Researchers based at the Department of Ophthalmology at Radboud University Medical Center, Nijmegen, the Netherlands, have shown that variants of the  CFH and CFHR4 genes are associated with variation in the systemic complement activation system, and thereby potentially relevant to how certain AMD patients may respond to therapeutics based on complement biology.  The research, conducted on participants with and without AMD, uncovered two markers which associate with higher activation of the complement system, potentially explaining up to 18.7% of the variability observed.  The findings may contribute to the stratification of patients most likely to respond to complement-based therapeutics.
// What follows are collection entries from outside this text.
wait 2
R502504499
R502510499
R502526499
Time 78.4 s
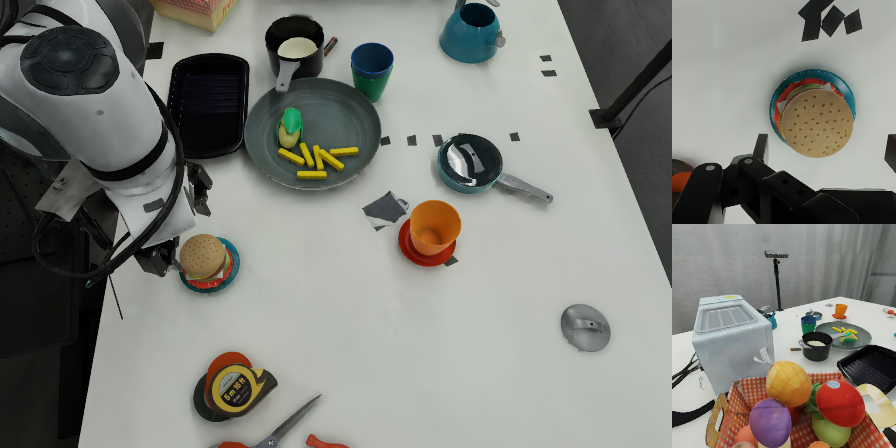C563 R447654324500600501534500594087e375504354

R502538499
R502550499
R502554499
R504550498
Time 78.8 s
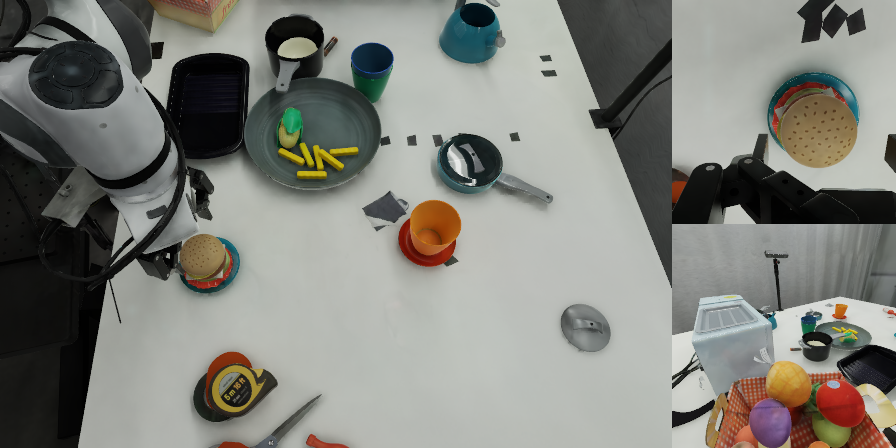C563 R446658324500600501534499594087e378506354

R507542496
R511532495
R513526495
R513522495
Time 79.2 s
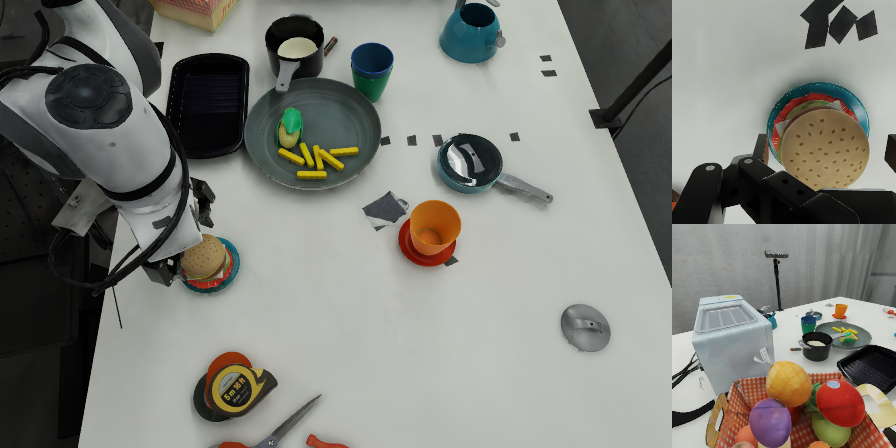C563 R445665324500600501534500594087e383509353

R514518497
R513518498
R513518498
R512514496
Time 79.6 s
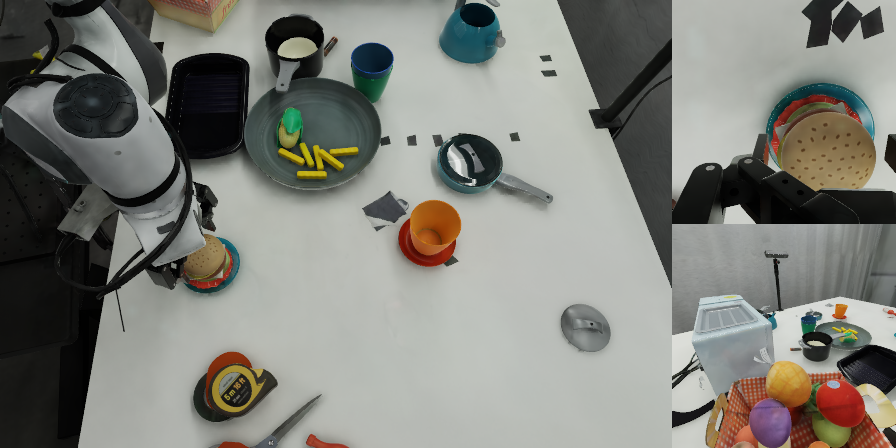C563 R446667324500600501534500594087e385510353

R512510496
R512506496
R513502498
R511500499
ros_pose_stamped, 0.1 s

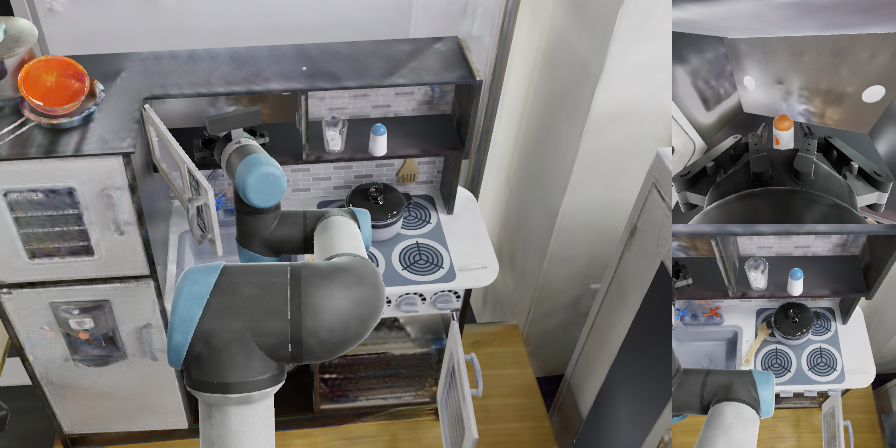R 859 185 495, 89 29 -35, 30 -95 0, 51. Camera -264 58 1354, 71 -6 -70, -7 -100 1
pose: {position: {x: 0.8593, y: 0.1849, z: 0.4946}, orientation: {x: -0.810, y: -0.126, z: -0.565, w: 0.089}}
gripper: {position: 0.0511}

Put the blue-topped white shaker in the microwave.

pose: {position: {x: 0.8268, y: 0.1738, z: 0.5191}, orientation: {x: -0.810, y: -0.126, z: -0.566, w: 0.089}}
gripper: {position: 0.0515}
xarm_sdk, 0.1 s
Genome-wide association studies represent a powerful research tool that examine millions of genetic variations, or “SNPs”, within a large population of participants to determine how such genetic variation might associate with clinical variation, and thereby uncover potential genetic causes, or contributing genetic factors, that lead to specific disease.  The technology originally presented the promise of a powerful tool to find the needle (gene) in the haystack (genome), but as time has shown, GWAS has revealed how complex biology can be.  Rarely does a single gene cause a single disorder so researchers often end-up finding several needles in a stack of needles.  Nevertheless, the technology has uncovered the detail and richness that exists between genotype and phenotype, and provides a far deeper and more fundamental understanding of the disease process across multiple fields of medicine.  In the current study, researchers in Nijmegen, carried out a GWAS on, 2,245 subjects in parallel to collecting their AMD status and other basic clinical information.
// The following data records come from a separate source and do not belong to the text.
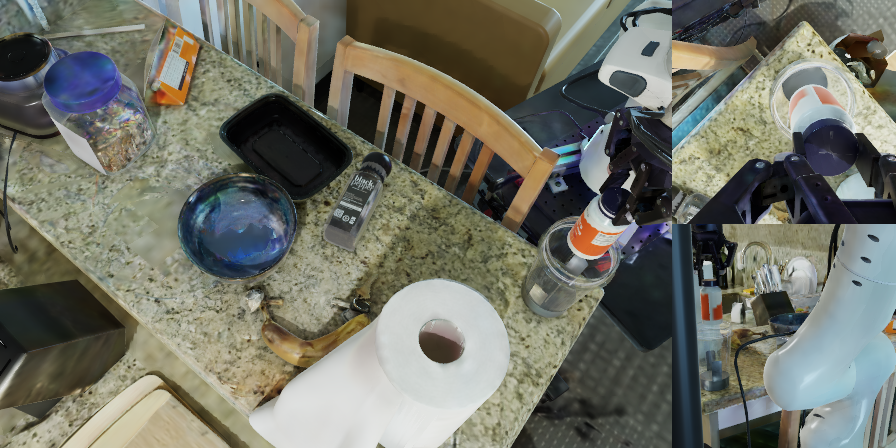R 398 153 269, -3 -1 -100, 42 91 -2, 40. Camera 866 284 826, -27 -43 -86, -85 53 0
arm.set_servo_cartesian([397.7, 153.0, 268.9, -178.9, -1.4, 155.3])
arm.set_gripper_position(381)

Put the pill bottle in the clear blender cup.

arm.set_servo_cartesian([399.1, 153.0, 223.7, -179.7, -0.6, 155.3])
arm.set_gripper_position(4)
As is well documented in the medical literature, the complement system is a fundamental part of innate immunity involved in host defence and homeostasis and may be activated in a variety of ways, with the “alternative pathway”, or “AP”, being of particular relevance to AMD pathology. Dysregulation of this alternative pathway has been linked to AMD, no less so than through several genetic studies showing that variants of complement genes may increase or decrease susceptibility to the disorder.  Research has shown that there is considerable variation in the level of systemic complement activation in humans and so patients with higher levels of activation may benefit more from complement-based therapies compared to patients with lower levels of activation.  In order to identify such potential positive “responders”, the Dutch research team conducted an hypothesis-free study to examine what genetic signals might associate with systemic activation of the complement system.  The research identified two variants, “rs3753396” (c.2016A/ G, p.Gln672Gln) in the coding region of the CFH  gene, and “rs6685931” (c.59e 4315T/ C), in the non-coding region of the CFHR4 gene.  While both markers were found to have a significant effect on systemic activation of the complement system, the second marker (rs6685931) may have a higher risk association with AMD, and may therefore be used to identify potential patients that might benefit from complement-based therapy.  While the study provides some tantalizing pointers for future lines of research, a larger study may have the power to tease out potential causal relationships, furthering the ability of researchers to optimize patient stratification for clinical research, while additionally pinpointing future potential therapeutic targets.